Nate TottenNate Totten
May 8, 2026
15 min read

Compare API gateway plugin architectures — Lua (Kong, APISIX), Go (Tyk), C++/WASM (Envoy), njs (NGINX), Yaegi (Traefik), and TypeScript (Zuplo) — with tradeoffs, code examples, and a decision framework.

Every API gateway offers some way to run custom logic on incoming requests. What separates them is how that logic is authored, packaged, and deployed — and those differences have real consequences for your team’s velocity, your hiring pipeline, and your debugging story at 2 a.m.

This guide compares the plugin and extension architectures across six major API gateway platforms: Kong, Apache APISIX, Tyk, Envoy (including Istio), NGINX, and Zuplo. The goal isn’t to declare a winner — it’s to give you enough technical detail to choose the right extensibility model for your team and workload.

What “Plugin Architecture” Actually Controls

Before diving into specific platforms, it helps to understand what an API gateway plugin architecture determines:

  • Where extensions run — in-process (same memory space as the proxy), sandboxed (isolated VM), or out-of-process (separate service via gRPC or IPC)
  • What language you write in — Lua, Go, C++, Rust, TypeScript, or something else entirely
  • How plugins are packaged and distributed — compiled binaries, source files, WASM modules, LuaRocks packages, or npm bundles
  • What extensions can mutate — request headers, body, routing decisions, response headers, response body, or some subset
  • How configuration propagates — database polling, etcd watch, filesystem reload, or git-based atomic deployment

These factors directly shape your developer experience, operational burden, and how quickly you can ship changes to your API layer.

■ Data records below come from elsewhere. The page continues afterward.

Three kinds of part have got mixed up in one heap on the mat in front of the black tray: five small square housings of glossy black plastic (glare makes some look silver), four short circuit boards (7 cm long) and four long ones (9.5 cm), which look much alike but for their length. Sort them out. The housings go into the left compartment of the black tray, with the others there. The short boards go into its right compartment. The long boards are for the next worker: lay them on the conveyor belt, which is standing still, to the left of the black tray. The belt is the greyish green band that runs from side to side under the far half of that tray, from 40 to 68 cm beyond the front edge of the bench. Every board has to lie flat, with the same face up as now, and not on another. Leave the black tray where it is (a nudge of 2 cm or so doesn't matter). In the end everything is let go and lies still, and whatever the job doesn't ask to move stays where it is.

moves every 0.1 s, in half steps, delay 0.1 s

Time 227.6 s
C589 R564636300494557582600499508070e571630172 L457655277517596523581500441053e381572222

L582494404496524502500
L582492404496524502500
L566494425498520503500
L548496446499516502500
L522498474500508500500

Lua Plugins: Kong and Apache APISIX

Kong and Apache APISIX are both built on OpenResty, which embeds LuaJIT into NGINX worker processes. Lua plugins run in-process, hook into NGINX’s phase-based request lifecycle, and share the same high-performance event loop as the proxy itself.

How Lua Plugins Work

A Kong plugin consists of two core files: handler.lua (the logic) and schema.lua (configuration validation). Plugins register handlers for specific request lifecycle phases — rewrite, access, header_filter, body_filter, log, and others. Each phase runs at a specific point in the request lifecycle, and a priority number controls execution order within each phase.

The Plugin Development Kit (PDK) exposes gateway internals through a global kong table — kong.request, kong.response, kong.service, kong.log — and is guaranteed forward-compatible from Kong 1.0.

APISIX follows a similar model but uses etcd instead of PostgreSQL or Cassandra as its configuration store. This is a meaningful architectural difference: etcd’s watch mechanism pushes configuration changes to all gateway nodes in milliseconds, while Kong’s database polling (with a default db_update_frequency of 5 seconds) means other nodes may take several seconds to see configuration changes.

Strengths

  • Near-native performance. LuaJIT compiles hot code paths to machine code. Cloudflare famously pushes OpenResty/Lua to extreme scale.
  • Mature ecosystem. Kong Hub lists hundreds of community and enterprise-maintained plugins. APISIX ships with roughly 100 built-in plugins.
  • Lua plugin hot-reload (APISIX). APISIX can add, delete, and modify Lua plugins without restarting the gateway — a genuine operational advantage.
  • Battle-tested at scale. Both gateways have years of production deployment across thousands of organizations.

Tradeoffs

  • Lua is a specialist language. The developer pool for Lua is a fraction of JavaScript, Python, Go, or TypeScript. Hiring and onboarding take longer.
  • Non-Lua support is limited. Kong offers Go, JavaScript, and Python PDK wrappers, but these are IPC-based wrappers around the Lua runtime — not first-class runtimes. APISIX supports external Plugin Runners (Java, Go, Python, Node.js) that communicate over Unix sockets, adding IPC overhead.
  • Debugging is harder. Lua tooling (profilers, debuggers, IDE support) is less mature than what Go or TypeScript developers expect.
  • Adding new plugin code to Kong requires a restart. Configuration changes propagate without downtime, but deploying a previously unknown custom plugin requires kong reload or a full restart.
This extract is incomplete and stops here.